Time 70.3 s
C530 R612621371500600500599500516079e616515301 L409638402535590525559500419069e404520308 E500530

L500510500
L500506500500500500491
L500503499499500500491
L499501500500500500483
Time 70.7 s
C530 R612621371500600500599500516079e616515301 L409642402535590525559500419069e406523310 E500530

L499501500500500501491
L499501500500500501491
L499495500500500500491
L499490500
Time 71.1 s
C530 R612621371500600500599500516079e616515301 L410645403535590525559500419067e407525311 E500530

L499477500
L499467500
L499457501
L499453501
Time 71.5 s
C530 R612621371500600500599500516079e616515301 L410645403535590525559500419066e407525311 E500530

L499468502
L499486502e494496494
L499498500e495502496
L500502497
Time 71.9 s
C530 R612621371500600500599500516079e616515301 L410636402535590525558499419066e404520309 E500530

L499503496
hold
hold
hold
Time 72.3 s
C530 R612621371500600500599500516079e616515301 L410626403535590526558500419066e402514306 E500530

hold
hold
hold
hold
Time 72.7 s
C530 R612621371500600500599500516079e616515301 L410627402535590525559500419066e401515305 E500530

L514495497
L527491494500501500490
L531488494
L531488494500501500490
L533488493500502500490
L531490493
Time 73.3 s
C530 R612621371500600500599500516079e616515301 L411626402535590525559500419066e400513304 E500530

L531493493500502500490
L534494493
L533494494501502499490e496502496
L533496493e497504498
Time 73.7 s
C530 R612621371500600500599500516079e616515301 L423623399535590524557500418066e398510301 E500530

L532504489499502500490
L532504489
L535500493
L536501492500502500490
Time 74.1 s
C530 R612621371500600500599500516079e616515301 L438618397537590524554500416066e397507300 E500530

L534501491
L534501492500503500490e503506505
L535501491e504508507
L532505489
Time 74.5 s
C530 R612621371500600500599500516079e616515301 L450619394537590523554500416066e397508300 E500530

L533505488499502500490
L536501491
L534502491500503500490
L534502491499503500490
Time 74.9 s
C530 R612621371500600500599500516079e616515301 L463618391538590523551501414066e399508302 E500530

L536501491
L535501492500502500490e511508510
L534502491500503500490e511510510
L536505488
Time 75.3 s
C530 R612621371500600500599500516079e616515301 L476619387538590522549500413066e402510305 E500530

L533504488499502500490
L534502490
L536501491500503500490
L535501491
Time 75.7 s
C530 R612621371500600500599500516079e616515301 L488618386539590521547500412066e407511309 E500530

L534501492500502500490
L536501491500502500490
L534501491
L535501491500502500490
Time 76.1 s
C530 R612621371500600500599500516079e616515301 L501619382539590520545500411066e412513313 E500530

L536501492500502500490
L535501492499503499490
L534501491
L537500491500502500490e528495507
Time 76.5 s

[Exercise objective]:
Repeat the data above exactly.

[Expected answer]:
Time 70.3 s
C530 R612621371500600500599500516079e616515301 L409638402535590525559500419069e404520308 E500530

L500510500
L500506500500500500491
L500503499499500500491
L499501500500500500483
Time 70.7 s
C530 R612621371500600500599500516079e616515301 L409642402535590525559500419069e406523310 E500530

L499501500500500501491
L499501500500500501491
L499495500500500500491
L499490500
Time 71.1 s
C530 R612621371500600500599500516079e616515301 L410645403535590525559500419067e407525311 E500530

L499477500
L499467500
L499457501
L499453501
Time 71.5 s
C530 R612621371500600500599500516079e616515301 L410645403535590525559500419066e407525311 E500530

L499468502
L499486502e494496494
L499498500e495502496
L500502497
Time 71.9 s
C530 R612621371500600500599500516079e616515301 L410636402535590525558499419066e404520309 E500530

L499503496
hold
hold
hold
Time 72.3 s
C530 R612621371500600500599500516079e616515301 L410626403535590526558500419066e402514306 E500530

hold
hold
hold
hold
Time 72.7 s
C530 R612621371500600500599500516079e616515301 L410627402535590525559500419066e401515305 E500530

L514495497
L527491494500501500490
L531488494
L531488494500501500490
L533488493500502500490
L531490493
Time 73.3 s
C530 R612621371500600500599500516079e616515301 L411626402535590525559500419066e400513304 E500530

L531493493500502500490
L534494493
L533494494501502499490e496502496
L533496493e497504498
Time 73.7 s
C530 R612621371500600500599500516079e616515301 L423623399535590524557500418066e398510301 E500530

L532504489499502500490
L532504489
L535500493
L536501492500502500490
Time 74.1 s
C530 R612621371500600500599500516079e616515301 L438618397537590524554500416066e397507300 E500530

L534501491
L534501492500503500490e503506505
L535501491e504508507
L532505489
Time 74.5 s
C530 R612621371500600500599500516079e616515301 L450619394537590523554500416066e397508300 E500530

L533505488499502500490
L536501491
L534502491500503500490
L534502491499503500490
Time 74.9 s
C530 R612621371500600500599500516079e616515301 L463618391538590523551501414066e399508302 E500530

L536501491
L535501492500502500490e511508510
L534502491500503500490e511510510
L536505488
Time 75.3 s
C530 R612621371500600500599500516079e616515301 L476619387538590522549500413066e402510305 E500530

L533504488499502500490
L534502490
L536501491500503500490
L535501491
Time 75.7 s
C530 R612621371500600500599500516079e616515301 L488618386539590521547500412066e407511309 E500530

L534501492500502500490
L536501491500502500490
L534501491
L535501491500502500490
Time 76.1 s
C530 R612621371500600500599500516079e616515301 L501619382539590520545500411066e412513313 E500530

L536501492500502500490
L535501492499503499490
L534501491
L537500491500502500490e528495507
Time 76.5 s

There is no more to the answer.